The claim by Petitioner that the statute must be read in its totality, rather than evaluated clause by clause should be rejected. There is simply no reason to ignore the first clause of the section.

Finally, the question presented here is clearly not of import. Not only is there no Circuit split, in view of the Court’s prior cases there is more than adequate guidance for the lower courts. This counsels permitting the issue to be considered and developed by those courts.

The effort by Petitioners to “obliquely suggest the Court should grant review on a question the Ninth Circuit did not decide: whether Section 14(e) provides a private right of action at all should be rejected.” That issue was not presented or considered by the lower courts. It has not been presented here.

Comment

In granting certiorari in Emulex the Supreme Court has set the stage for having a significant impact on enforcement actions by the SEC as well as in private securities litigation. The issues presented by Lorenzo and Emulex each turn on a question of statutory interpretation – the scope of primary liability for the former and the state of mind requirement for the latter. The question in each case centers on an issue that will impact the scope of a cause of action in an SEC enforcement action and a private damage action – in each type of case the cause of action turns on the language of the statute. Lorenzo and Emulex may thus rewrite securities litigation.

Nevertheless, the collective impact of these cases may be negligible by the end of the Term. At oral argument the High Court showed little appetite for rewriting the scope of primary liability under section 10(b). To the contrary, the Court seemed much more inclined to reaffirm its earlier decision in Central Bank of Denver v. First Interstate Bank of Denver, 511 U.S. 164 (1994) which held that the text of the statute governs the scope of a cause of action under the section. Such a holding could give the SEC its first supreme court win in some time and permit the agency to continue using the approach to section 10(b) it has employed for years.

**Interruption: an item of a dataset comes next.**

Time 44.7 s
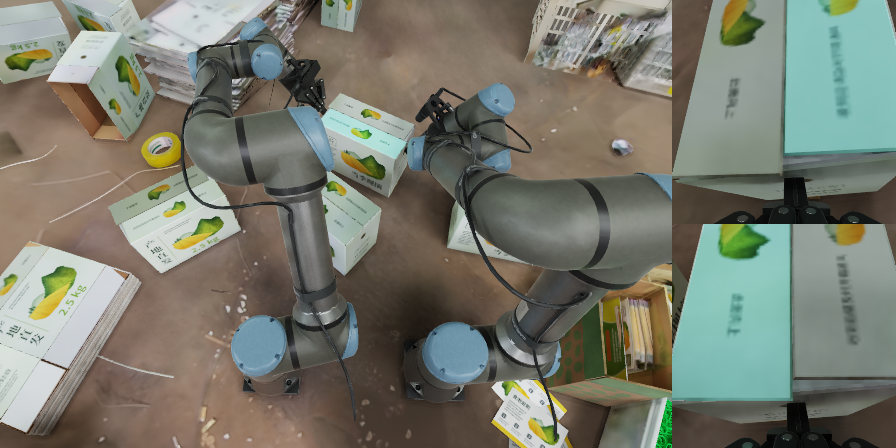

Finally, Emulex could be resolved by finding that there is no implied cause of action under section 14(e). While this issue has not been specifically presented by either party, it is in fact subsumed within the claim both parties agree has been properly presented. Such a ruling would not only be consistent with the Court’s apparent disdain for implied causes of action but its growing conservative tilt. The end result of Lorenzo and Emulex, viewed in this context, may well be the status quo.